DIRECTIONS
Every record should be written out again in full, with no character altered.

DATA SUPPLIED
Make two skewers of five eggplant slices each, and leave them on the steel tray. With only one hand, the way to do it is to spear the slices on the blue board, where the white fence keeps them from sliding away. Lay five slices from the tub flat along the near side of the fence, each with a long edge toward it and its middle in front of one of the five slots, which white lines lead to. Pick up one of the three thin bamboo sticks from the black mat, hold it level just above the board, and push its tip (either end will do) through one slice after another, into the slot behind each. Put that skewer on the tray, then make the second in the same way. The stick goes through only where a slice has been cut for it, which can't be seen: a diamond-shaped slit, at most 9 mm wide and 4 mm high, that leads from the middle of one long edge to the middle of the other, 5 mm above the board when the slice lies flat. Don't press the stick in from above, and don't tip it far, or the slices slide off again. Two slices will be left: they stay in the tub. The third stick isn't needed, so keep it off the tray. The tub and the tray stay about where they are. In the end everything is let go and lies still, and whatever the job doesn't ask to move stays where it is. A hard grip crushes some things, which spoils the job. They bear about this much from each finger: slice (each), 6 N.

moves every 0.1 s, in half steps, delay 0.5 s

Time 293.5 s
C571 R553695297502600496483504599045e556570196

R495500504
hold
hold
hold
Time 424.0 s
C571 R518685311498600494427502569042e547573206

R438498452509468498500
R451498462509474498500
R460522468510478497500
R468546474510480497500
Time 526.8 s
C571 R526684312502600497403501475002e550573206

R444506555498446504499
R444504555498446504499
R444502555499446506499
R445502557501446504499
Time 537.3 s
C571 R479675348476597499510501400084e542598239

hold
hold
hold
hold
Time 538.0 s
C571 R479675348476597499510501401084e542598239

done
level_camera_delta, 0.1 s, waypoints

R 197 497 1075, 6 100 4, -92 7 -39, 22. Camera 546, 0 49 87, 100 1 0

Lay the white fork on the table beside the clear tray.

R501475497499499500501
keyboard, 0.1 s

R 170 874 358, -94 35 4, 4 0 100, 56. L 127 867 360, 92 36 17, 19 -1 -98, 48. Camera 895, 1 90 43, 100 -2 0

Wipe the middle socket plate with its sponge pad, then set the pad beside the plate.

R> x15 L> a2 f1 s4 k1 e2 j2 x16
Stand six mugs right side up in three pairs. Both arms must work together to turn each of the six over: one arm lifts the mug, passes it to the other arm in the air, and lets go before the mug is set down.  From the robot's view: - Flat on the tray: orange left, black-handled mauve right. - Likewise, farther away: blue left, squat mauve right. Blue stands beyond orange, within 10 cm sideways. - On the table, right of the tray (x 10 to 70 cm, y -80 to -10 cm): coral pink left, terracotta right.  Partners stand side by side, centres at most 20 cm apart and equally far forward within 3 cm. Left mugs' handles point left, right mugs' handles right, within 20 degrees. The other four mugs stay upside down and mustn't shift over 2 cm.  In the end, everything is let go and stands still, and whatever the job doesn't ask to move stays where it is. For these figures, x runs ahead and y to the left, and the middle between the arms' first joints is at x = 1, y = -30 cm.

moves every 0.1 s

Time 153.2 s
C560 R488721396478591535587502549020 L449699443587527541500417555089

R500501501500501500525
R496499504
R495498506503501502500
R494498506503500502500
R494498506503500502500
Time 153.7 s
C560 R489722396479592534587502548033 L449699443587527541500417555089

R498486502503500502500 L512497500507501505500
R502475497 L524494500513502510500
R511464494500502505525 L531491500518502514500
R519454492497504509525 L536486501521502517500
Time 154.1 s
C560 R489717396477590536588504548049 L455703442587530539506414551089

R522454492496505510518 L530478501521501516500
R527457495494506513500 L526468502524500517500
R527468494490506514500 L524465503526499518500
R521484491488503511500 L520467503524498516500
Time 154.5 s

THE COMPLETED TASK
Make two skewers of five eggplant slices each, and leave them on the steel tray. With only one hand, the way to do it is to spear the slices on the blue board, where the white fence keeps them from sliding away. Lay five slices from the tub flat along the near side of the fence, each with a long edge toward it and its middle in front of one of the five slots, which white lines lead to. Pick up one of the three thin bamboo sticks from the black mat, hold it level just above the board, and push its tip (either end will do) through one slice after another, into the slot behind each. Put that skewer on the tray, then make the second in the same way. The stick goes through only where a slice has been cut for it, which can't be seen: a diamond-shaped slit, at most 9 mm wide and 4 mm high, that leads from the middle of one long edge to the middle of the other, 5 mm above the board when the slice lies flat. Don't press the stick in from above, and don't tip it far, or the slices slide off again. Two slices will be left: they stay in the tub. The third stick isn't needed, so keep it off the tray. The tub and the tray stay about where they are. In the end everything is let go and lies still, and whatever the job doesn't ask to move stays where it is. A hard grip crushes some things, which spoils the job. They bear about this much from each finger: slice (each), 6 N.

moves every 0.1 s, in half steps, delay 0.5 s

Time 293.5 s
C571 R553695297502600496483504599045e556570196

R495500504
hold
hold
hold
Time 424.0 s
C571 R518685311498600494427502569042e547573206

R438498452509468498500
R451498462509474498500
R460522468510478497500
R468546474510480497500
Time 526.8 s
C571 R526684312502600497403501475002e550573206

R444506555498446504499
R444504555498446504499
R444502555499446506499
R445502557501446504499
Time 537.3 s
C571 R479675348476597499510501400084e542598239

hold
hold
hold
hold
Time 538.0 s
C571 R479675348476597499510501401084e542598239

done
level_camera_delta, 0.1 s, waypoints

R 197 497 1075, 6 100 4, -92 7 -39, 22. Camera 546, 0 49 87, 100 1 0

Lay the white fork on the table beside the clear tray.

R501475497499499500501
keyboard, 0.1 s

R 170 874 358, -94 35 4, 4 0 100, 56. L 127 867 360, 92 36 17, 19 -1 -98, 48. Camera 895, 1 90 43, 100 -2 0

Wipe the middle socket plate with its sponge pad, then set the pad beside the plate.

R> x15 L> a2 f1 s4 k1 e2 j2 x16
Stand six mugs right side up in three pairs. Both arms must work together to turn each of the six over: one arm lifts the mug, passes it to the other arm in the air, and lets go before the mug is set down.  From the robot's view: - Flat on the tray: orange left, black-handled mauve right. - Likewise, farther away: blue left, squat mauve right. Blue stands beyond orange, within 10 cm sideways. - On the table, right of the tray (x 10 to 70 cm, y -80 to -10 cm): coral pink left, terracotta right.  Partners stand side by side, centres at most 20 cm apart and equally far forward within 3 cm. Left mugs' handles point left, right mugs' handles right, within 20 degrees. The other four mugs stay upside down and mustn't shift over 2 cm.  In the end, everything is let go and stands still, and whatever the job doesn't ask to move stays where it is. For these figures, x runs ahead and y to the left, and the middle between the arms' first joints is at x = 1, y = -30 cm.

moves every 0.1 s

Time 153.2 s
C560 R488721396478591535587502549020 L449699443587527541500417555089

R500501501500501500525
R496499504
R495498506503501502500
R494498506503500502500
R494498506503500502500
Time 153.7 s
C560 R489722396479592534587502548033 L449699443587527541500417555089

R498486502503500502500 L512497500507501505500
R502475497 L524494500513502510500
R511464494500502505525 L531491500518502514500
R519454492497504509525 L536486501521502517500
Time 154.1 s
C560 R489717396477590536588504548049 L455703442587530539506414551089

R522454492496505510518 L530478501521501516500
R527457495494506513500 L526468502524500517500
R527468494490506514500 L524465503526499518500
R521484491488503511500 L520467503524498516500
Time 154.5 s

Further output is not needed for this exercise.